Many employers are reluctant to share financial information with their teams, arguing that employees don’t need to know everything. However, there are compelling reasons why sharing at least some financial information can be beneficial. In reality, greater transparency may very well work in your favor.
Accurate Understanding of Company Performance - Research has shown that employees often overestimate the profitability of their companies. When asked about the percentage of sales that translates into profit, responses typically range from 30% to 50%. However, the reality is, that most companies operate with significantly lower profit margins, and some even operate in the single digits. By sharing financial information, you give your team a clearer picture of the company’s actual performance, dispelling misconceptions and fostering a more accurate understanding.
Motivational Impact - Profit serves as the scorecard for any business. Just as playing a game without knowing the score can dampen motivation, withholding financial information from employees can hinder their ability to gauge the impact of their efforts. When employees “know the score,” they can directly correlate their contributions to the company’s success. This knowledge empowers them, boosts motivation, and encourages them to make informed decisions that positively impact the bottom line.

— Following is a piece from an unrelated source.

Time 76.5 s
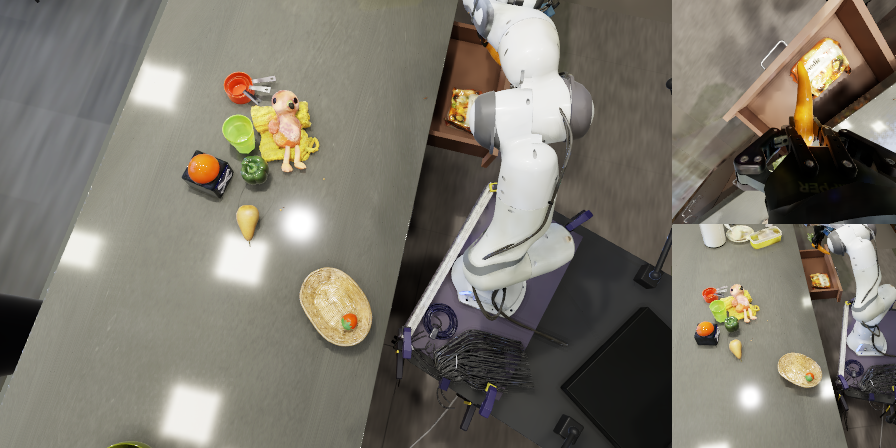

How much should you share? - The level of transparency will vary from company to company; some will share sales targets, and some will share gross profits.
It's important to recognize the benefits of sharing at least some financial information with your team. You will create a more engaged and motivated workforce by giving employees a realistic understanding of company performance, empowering them with the game score, building trust, and encouraging innovation. Ultimately, sharing financial information contributes to a stronger, more unified team that actively works towards the company’s success.